— Ah ! mam’zelle Lucie, quand pourrai-je donc, moi aussi, faire quelque chose pour vous ?
— La reconnaissance vous pèse ? dit-elle.
— Oui, elle m’étouffe presque le cœur, et ça me soulagerait un peu, si je pouvais vous rendre service. Dites-moi donc, mam’zelle Lucie, comment ça se pourrait.
— Je n’en sais rien tout à l’heure ; mais, si j’avais besoin d’un ami dévoué, je m’adresserais à vous.
— Ah ! bien merci ! s’écria-t-il d’un accent de triomphe et de bonheur indicibles ; à présent, je suis heureux !

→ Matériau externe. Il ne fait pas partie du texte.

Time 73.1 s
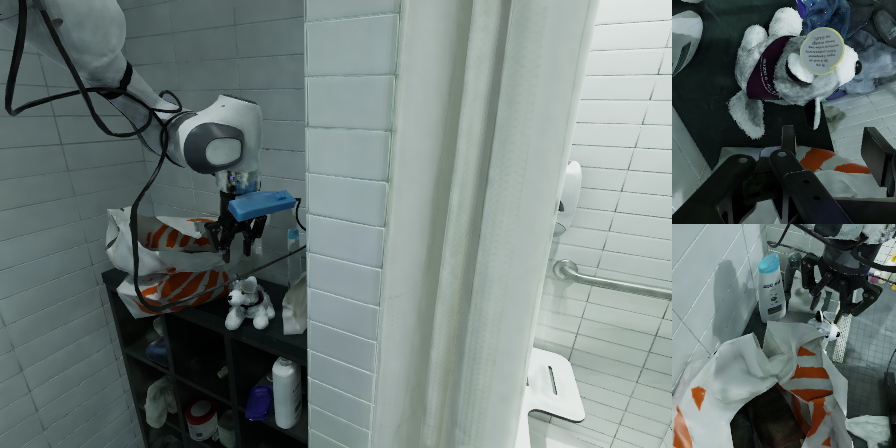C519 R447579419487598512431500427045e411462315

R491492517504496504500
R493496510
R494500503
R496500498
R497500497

— Ne parlez pas si haut, Michel.
— Non, c’est vrai ! mais croyez-vous que je pense aux gendarmes, quand vous êtes là ?
— Je m’en vais, dit-elle.
— Ah ! déjà ?
— Oui, l’on pourrait venir me chercher, il est tard et nous ne sommes pas prudents de causer ainsi. Vous cacherez l’assiette et le verre sous le banc, Michel ; puis, pour aller dans la grange, vous ferez le tour par la prée, de peur de rencontrer mon père dans la cour. Avant de descendre dans le chemin, prenez bien garde qu’il n’y ait personne. Les Touron, vous savez, sont si curieux ! Est-ce fâcheux que la porte de la grange donne sur le chemin ! Il y a bien une entrée par l’écurie ; mais, depuis si longtemps que nous n’avons ni vache, ni cheval, on a condamné la porte, et la meule de foin empêche d’ouvrir.
— Je prendrai garde, mam’zelle Lucie. Et savez-vous si Cadet et Jean ?…
— Lucie ! appela dans la cour la grosse voix de M. Bertin.
La jeune fille, émue de crainte, courut aussitôt vers son père.
— Eh bien ! as-tu assez d’air comme cela ? Voici neuf heures et demie. Clarisse veut se coucher.